Roughly a fifth of all fish eaten globally are caught using nets towed along the bottom of the ocean. There’s long been concern that this method – known as trawling – destroys or severely damages the ecosystems where it’s used. Now, a new meta-analysis of the science available on this topic offers some quantification of the impacts of different type of trawls.  

Previous studies have found that the mud plumes from some trawls can be seen from space, and that “bottom trawling related to commercial fisheries leaves a greater physical footprint on the seafloor than the combined effects of all other human activities, including scientific research, fossil fuel recovery and waste disposal.”

While it is undeniable that dragging metal gear across the seafloor impacts the ecosystems there, a new analysis of seventy different studies finds that not all trawls are equal, and that some do significantly less damage than others.

In particular, otter trawls – the type most commonly used in New England – have the least impact of the four types compared. Otter trawls scrape, on average, just under an inch off the seafloor and remove about six percent of the animals living there. In contrast, hydraulic dredges squirt water into the sediment to release buried animals, reaching about six inches into the sea floor and removing more than forty percent of animals.

The new study also looked at how long it takes for ecosystems to recover from trawling impacts, and found that it ranged between just shy of two years and six and a half years. Of course, there are areas of the Gulf of Maine that get trawled day after day.

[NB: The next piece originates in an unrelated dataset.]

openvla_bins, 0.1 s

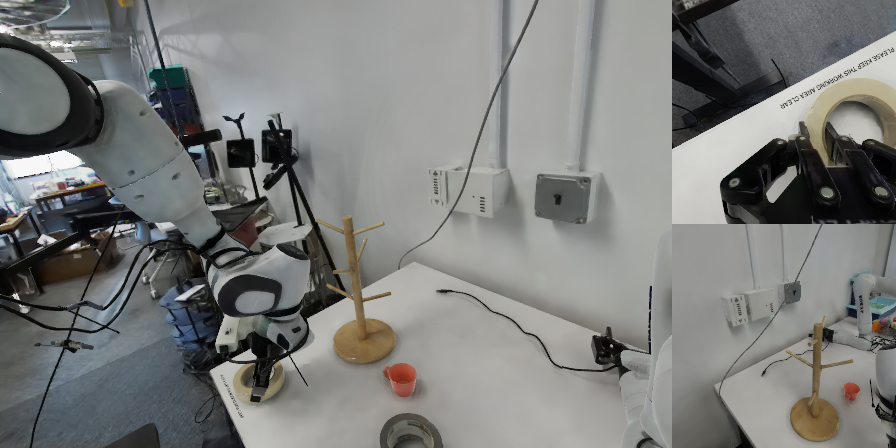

While this study puts some hard numbers to what trawls do to New England’s seafloor ecosystems, it still leaves some room for interpretation.

“I think we have to be careful in the words that we use. They’re being impacted. I wouldn’t like to use the word disrupted,” said Steve Eayrs, a research scientist at Gulf of Maine Research Institute who specializes in fishing gear design and innovation. “They’re being impacted regularly, day after day, month after month. But they have for a very long time.”

Eayrs admits that the introduction of trawling to the Gulf of Maine some hundred or so years ago would have been a significant disruption. But, he says, hurricanes also cause significant disturbance of the seafloor. He also notes that many repetitively trawled areas are shallow, high-energy systems where seafloor disturbance is routine and natural.

“Putting it into context, trawling certainly does have an impact,” Eayrs said. “Does it disrupt? I think impact is the appropriate way to describe the impact, particularly in an area that’s trawled over and over again.”

Overall, Eayrs says the study was well-done and provides useful information about an important and productive means of fishing, locally and globally.